If the aim of image generation is verisimilitude, the first observation to remark upon when feeding captions into image generation tools is there are often significant discrepancies and deviations from the original photographs. AI produces images based on most-likely scenarios, and it became evident from certain visual elements that the generator was ‘filling in’ what the machine ‘expects’. For example, when replicating the photograph of an Austrian family eating a meal, the image generator resorted to stock food and dress types. In order to gain greater accuracy, as Jung explained, “we needed to find key terms that might ‘trick’ the algorithm”. These included supplementing with descriptive prompts of details (e.g. ‘eating from a communal bowl in the centre of the table’), as well as more subjective categories gleaned from the curators interpretations of the images (’working-class’, ‘attractive’, ‘melancholic’). As Osaka remarked, “the human voice in this process is absolutely necessary”. This constitutes a talking with the algorithm, a back-and-forth dialogue to produce true-to-life images, thus further centering the role of the prompt generator or curator.

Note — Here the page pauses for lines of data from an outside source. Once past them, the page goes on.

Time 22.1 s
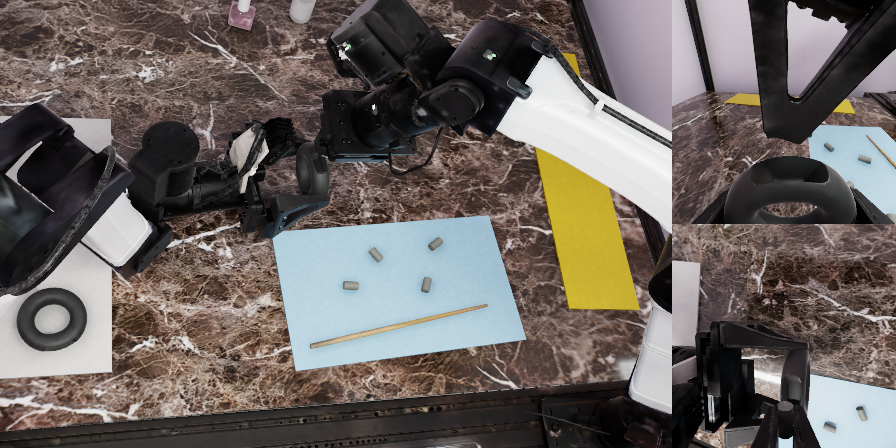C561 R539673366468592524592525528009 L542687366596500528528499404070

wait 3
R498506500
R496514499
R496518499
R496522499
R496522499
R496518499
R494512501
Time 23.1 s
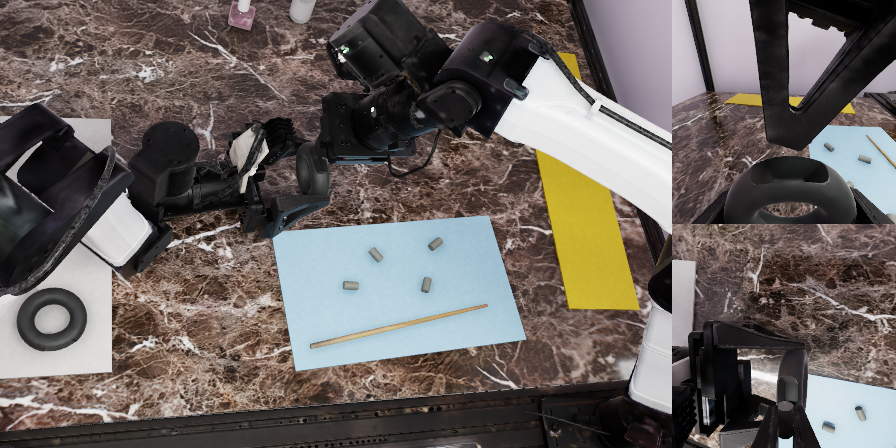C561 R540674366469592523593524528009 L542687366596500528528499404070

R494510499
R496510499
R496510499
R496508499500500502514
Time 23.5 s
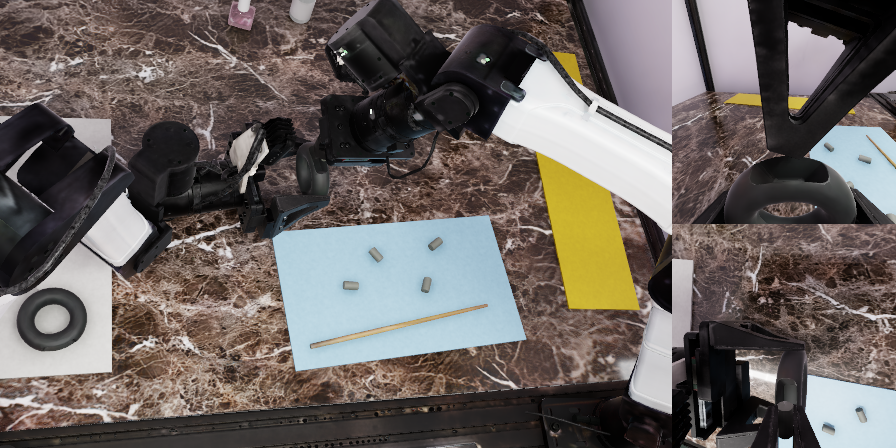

This experiment was not about producing new fantasies, but to test how well the generator could reproduce historical context or reinterpret archival imagery. Adding time-period prompts, such as “1940s-style”, result in approximations based on the narrow window of historical content within the image generator’s training set. “When they don’t have enough data from certain periods AI’s depiction can be skewed”, explains Jung. This risks reflecting or reinforcing biased or incomplete representations of the period at hand. When we consider that more images were produced in the last 20 years than the last 200 years, image generators have a far greater quarry to ‘mine’ from the contemporary period and, as we saw, often struggle with historical detail.

Key take-away:
Generated images of the past are only as good as their training bank of images, which themselves are very far from representative of historical accuracy. Therefore, we ought to develop a set of best practices for projects that seek communion between historic images or archives and generated content.

Interface 2: ‘I’m not trying to sell you anything’

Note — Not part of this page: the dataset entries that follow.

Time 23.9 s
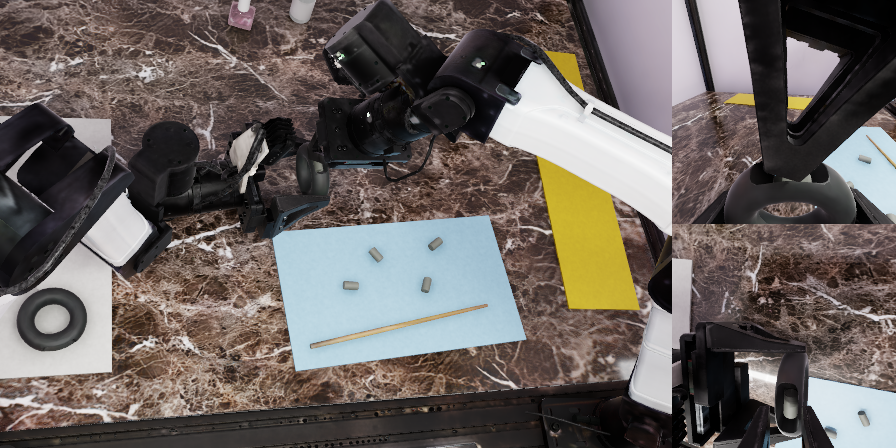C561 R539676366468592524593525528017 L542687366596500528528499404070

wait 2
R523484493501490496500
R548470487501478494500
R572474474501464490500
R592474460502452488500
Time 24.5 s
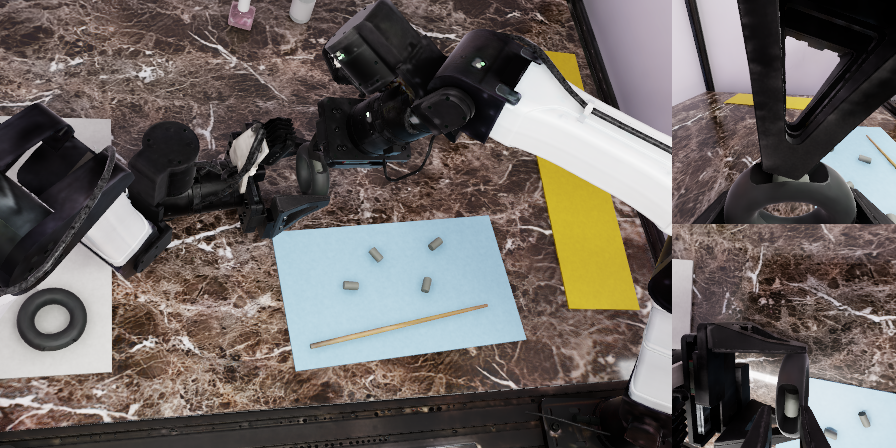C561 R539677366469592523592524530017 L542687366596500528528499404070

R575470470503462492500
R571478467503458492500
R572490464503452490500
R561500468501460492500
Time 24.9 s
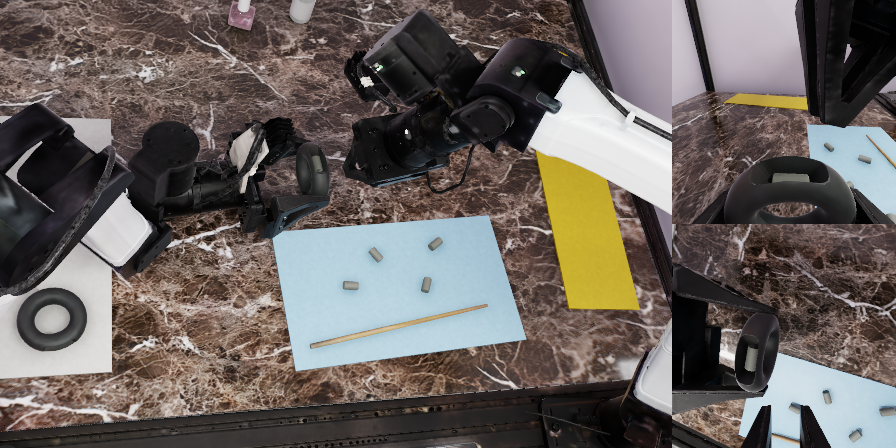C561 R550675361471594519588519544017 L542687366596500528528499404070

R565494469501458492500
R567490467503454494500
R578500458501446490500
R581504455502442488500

In addition to synthetic image generation, Jung & Osaka also experimented with synthetic caption generation: deriving text from the original images of The Family of Man. The generated captions were far from objective or purely descriptive. As Osaka noted, “it became clear the majority of these tools were developed for content marketing and commercial usage”, with Jung adding, “there was a cheesy, Instagram-esque feel to the captions with the overuse of hashtags and emojis”. Not only was this outdated style instantly transparent and ‘eyeroll-inducing’ for savvy internet users, but in some unfortunate cases, the generator wholly misrepresented the context. In Al Chang’s photo of a grief-stricken America soldier being comforted by his fellow troops in Korea, the image generator produced the following tone-deaf caption:

“Enjoying a peaceful afternoon with my best buddy 🐶💙 #dogsofinstagram #mananddog #bestfriendsforever” (there was no dog in the photograph).

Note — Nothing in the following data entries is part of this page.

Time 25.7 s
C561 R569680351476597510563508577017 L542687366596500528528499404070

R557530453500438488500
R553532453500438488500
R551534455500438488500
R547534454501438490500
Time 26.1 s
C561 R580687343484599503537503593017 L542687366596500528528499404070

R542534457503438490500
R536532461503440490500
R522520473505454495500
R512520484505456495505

When these “Instagram-esque” captions were fed back into image generation, naturally they produced overly positive, dreamy, aspirational images that lacked the ‘bite’ of the original photographs – thus creating a feedback loop of misrecognition and misunderstood sentiment.

The image and caption generators that Jung & Osaka selected were free services, in order to test what the ‘average user’ would most likely first encounter in synthetic production. This led to another consideration around the commercialism of such tools, as the internet adage goes, “if its free, you’re the product”. Using free AI services often means relinquishing input data, a fact that might be hidden in the fine print. “One of the dilemmas we were internally facing was ‘what is actually happening to these images when we upload them’?” as Jung pondered, “are we actually handing these over to the generators’ future data-sets?”. “It felt a little disrespectful to the creator”, according to Osaka, “in some cases we used specific prompts that emulate the style of particular photographs. It’s a grey area, but perhaps this could even be an infringement on their intellectual property”.

Key take-away:
The majority of synthetic production tools are built with commercial uses in mind. If we presume there are very few ‘neutral’ services available, we must be conscious of data ownership and creator protection.

Interface 3: ‘I’m not really sure how I feel about this’

The experiment resulted in hundreds of synthetic guesses, which induced surprising feelings of guilt among the curators. “In a sense, I felt almost guilty about producing so many images”, reports Jung, with e-waste and resource intensive processing power front of mind. “But we can also think about this another way” Osaka continues, “the originals, being in their analogue form, were captured with such care and consideration. Even their selection for the exhibition was a painstaking, well-documented process”.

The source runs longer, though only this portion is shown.